There are two problems with this course of action: First, there is the question of how much $100K will purchase. At CoCA, the answer is, not much. A similar amount in the hands of an emerging group would doubtless be stretched further. Second, and more importantly, we must question the very fundamental wisdom in institutionalizing an organization that has shown itself to be chronically against institutionalization, both technically and aesthetically. Institutionalizing CoCA by buying it a building seems almost doomed to failure, not in the direct, obvious sense--Seattle has proven itself almost idiotically able to fund hollow monuments to "the arts"--but rather in the more abstract, moral sense of a failure of right intention. Examples of organizations growing in size only to lose touch with their artistic intentions are numerous: On the Boards' egregious firing (later reversed) last year of artistic director Mark Murphy is only the most recent example.

The second option available to the board--to scale back and act as a programming entity--is no more feasible than the first. To run the organization as a volunteer effort would require a Herculean feat of passion, and while such passion is common in the world of start-up nonprofits, it is questionable how effective such passion would be in a 20-year-old body. To pit such passion against an already opinionated, already bickering board seems foolhardy at best.

Nonprofits are by nature archaic beasts, designed as an afterthought by a culture that suspects public art may not be a vital ingredient in the national capitalist identity. The problem has been gruesomely aggravated in the past 20 years. Increasingly embattled in the public funding sphere, nonprofits have become ever more bound to the capricious tastes of private capital (which itself is inextricably bound to the narcissistic urges of the wealthy) in a developing structure that typically rewards predictability and civic obsequiousness over the random, anarchic cultural gesture.

As an organization predicated on the random, anarchic cultural gesture, CoCA has one last round in its cannon, and that is to dissolve. I am well aware that this opinion is the unpopular one, but I honestly believe it has merit. If we preserve CoCA, it will only be by the tremendous application of capital and volunteer hours. And while such triage may resuscitate the laboring institution, it will either be as a temporary success or the first step down the dead end of Institutionalization.

Seattle has too often presumed a sort of holy mandate upon the sacred form of the institution.
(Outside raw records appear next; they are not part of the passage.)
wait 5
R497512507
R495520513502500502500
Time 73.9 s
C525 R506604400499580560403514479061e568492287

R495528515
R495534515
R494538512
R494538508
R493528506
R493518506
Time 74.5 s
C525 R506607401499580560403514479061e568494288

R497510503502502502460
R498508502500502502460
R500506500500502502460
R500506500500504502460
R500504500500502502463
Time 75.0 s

In a classic inversion, patrons and administrators cling to the fallacy that the institution enables the artist and not the other way around; so like a coterie of well-intentioned but ultimately selfish relatives at the deathbed of a loved one, they struggle to keep alive a moribund form, not pausing to consider the inevitable mortality of all living systems.
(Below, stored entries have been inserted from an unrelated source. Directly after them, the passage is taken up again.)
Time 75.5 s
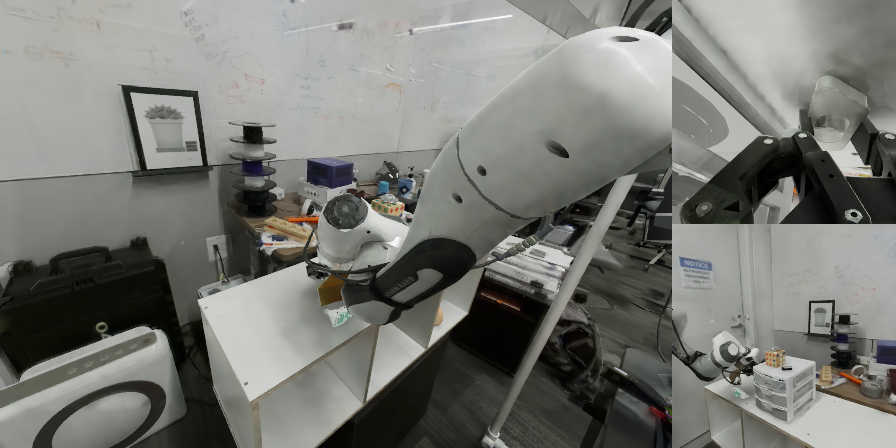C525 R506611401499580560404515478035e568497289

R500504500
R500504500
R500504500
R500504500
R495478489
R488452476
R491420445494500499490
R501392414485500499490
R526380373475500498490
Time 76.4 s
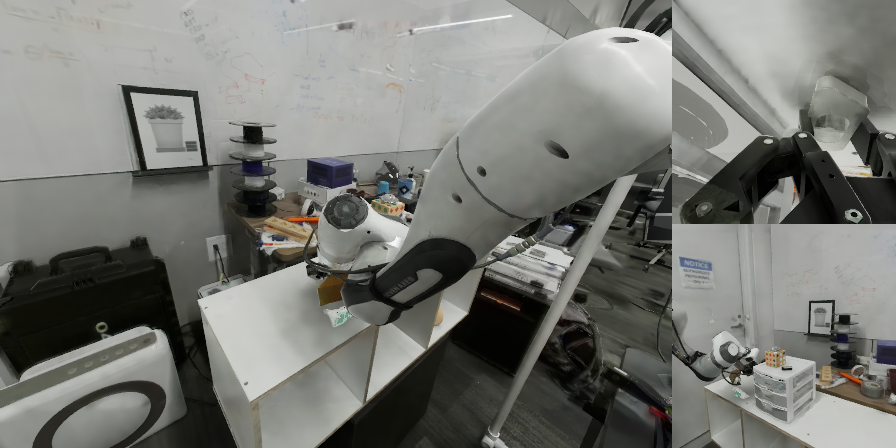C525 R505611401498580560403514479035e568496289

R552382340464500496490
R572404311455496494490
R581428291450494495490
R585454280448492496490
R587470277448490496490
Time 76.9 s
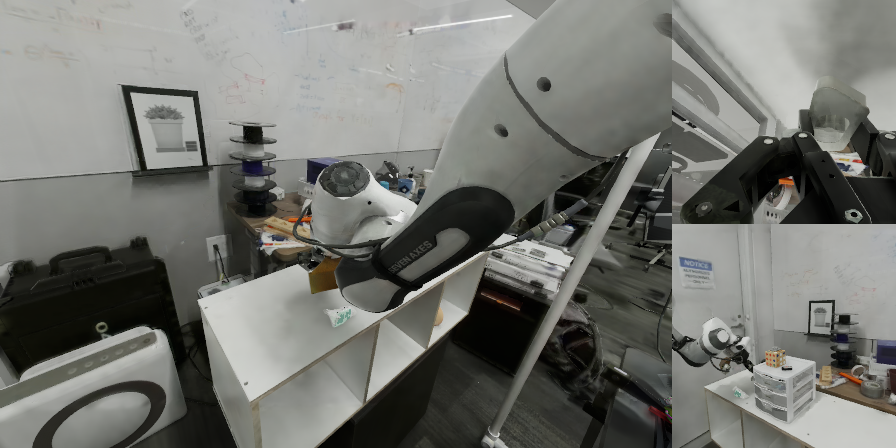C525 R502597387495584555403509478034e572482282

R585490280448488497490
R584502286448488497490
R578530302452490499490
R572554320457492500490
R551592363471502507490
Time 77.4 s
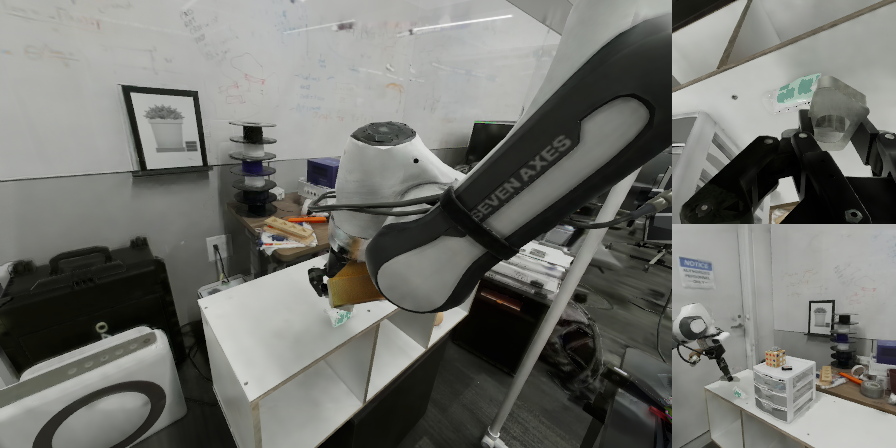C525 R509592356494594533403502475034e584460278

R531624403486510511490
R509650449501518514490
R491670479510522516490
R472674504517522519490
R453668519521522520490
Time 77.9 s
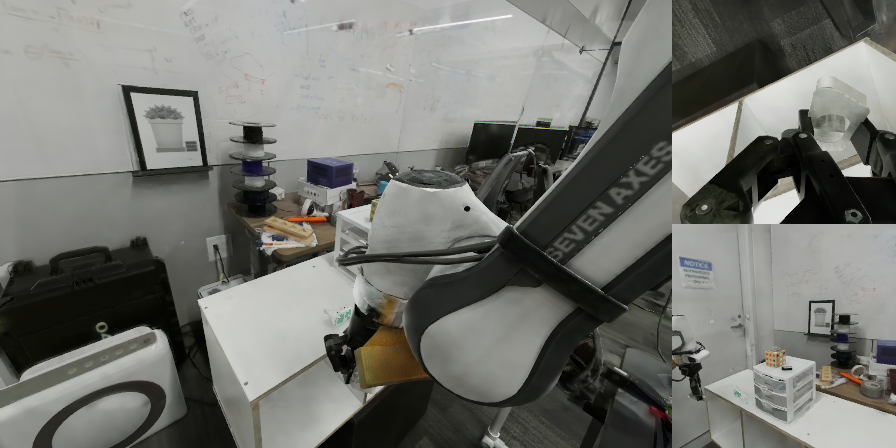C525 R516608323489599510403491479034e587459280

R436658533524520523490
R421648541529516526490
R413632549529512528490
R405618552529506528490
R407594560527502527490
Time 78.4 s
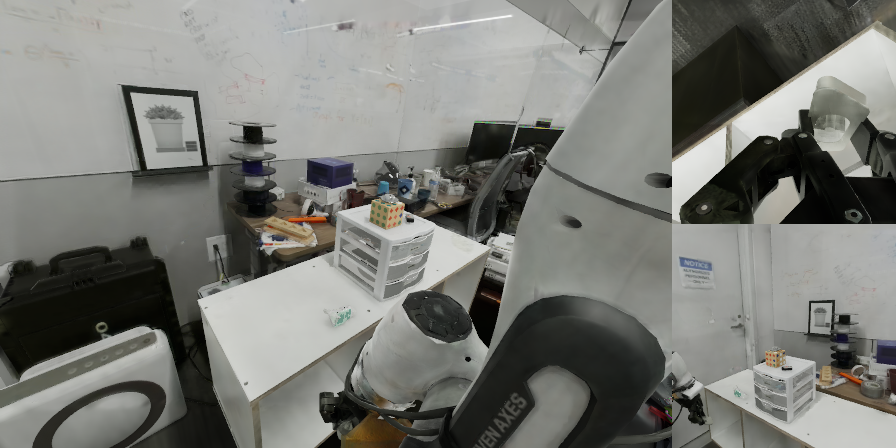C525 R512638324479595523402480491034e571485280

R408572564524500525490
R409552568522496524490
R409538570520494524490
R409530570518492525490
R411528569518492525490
André Malraux once said, "Art is a reaction against the demands of fate." The optimistic among us might recognize in that statement the sublime inevitability of artistic visions realized in time. Indeed, we might even recognize that institutions are only the repositories of visions, while artists are the creators of them. And in a good, open-hearted city, artists will find a way, regardless--and, indeed, often in spite of--the institutions that may exist.
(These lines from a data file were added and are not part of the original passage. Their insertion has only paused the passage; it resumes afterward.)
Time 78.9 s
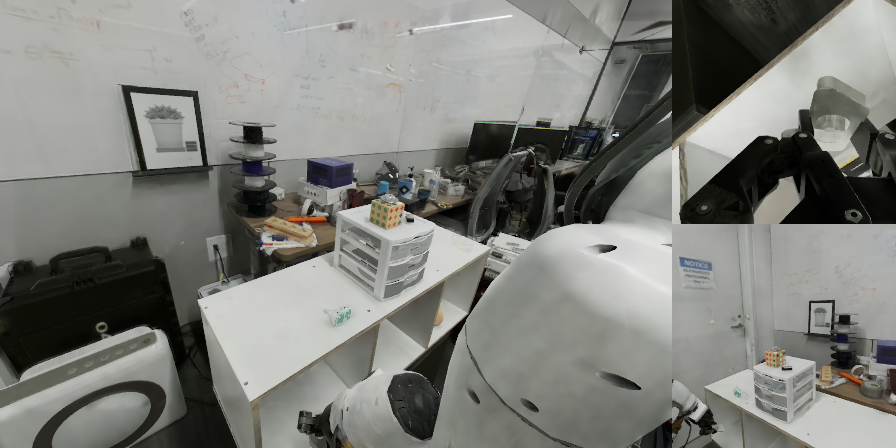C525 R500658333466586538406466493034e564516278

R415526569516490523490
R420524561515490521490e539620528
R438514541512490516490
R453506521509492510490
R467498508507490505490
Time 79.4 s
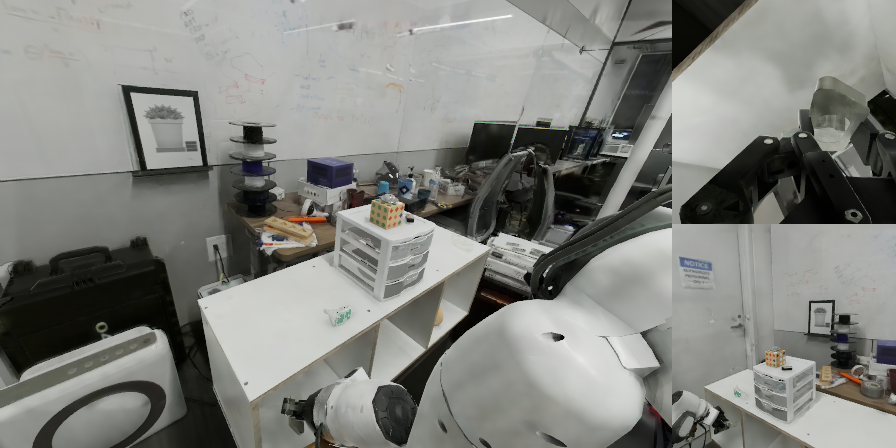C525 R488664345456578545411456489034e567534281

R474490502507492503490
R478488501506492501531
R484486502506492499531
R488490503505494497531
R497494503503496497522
Should CoCA vanish, it will not take its legacy with it. Its legacy is already here, in the civic space. Indeed, CoCA's death may actually liberate its legacy, and inspire new and energetic young groups to grapple with their vision of contemporary art; to engage funders and patrons to take risks on new, untried ideas; and to engineer a new and unique dialogue in a language we cannot yet know. Such is the sweetness of the living city: that it has the power to nurture, independently of the individuals who make it up, and that death never takes away without giving back.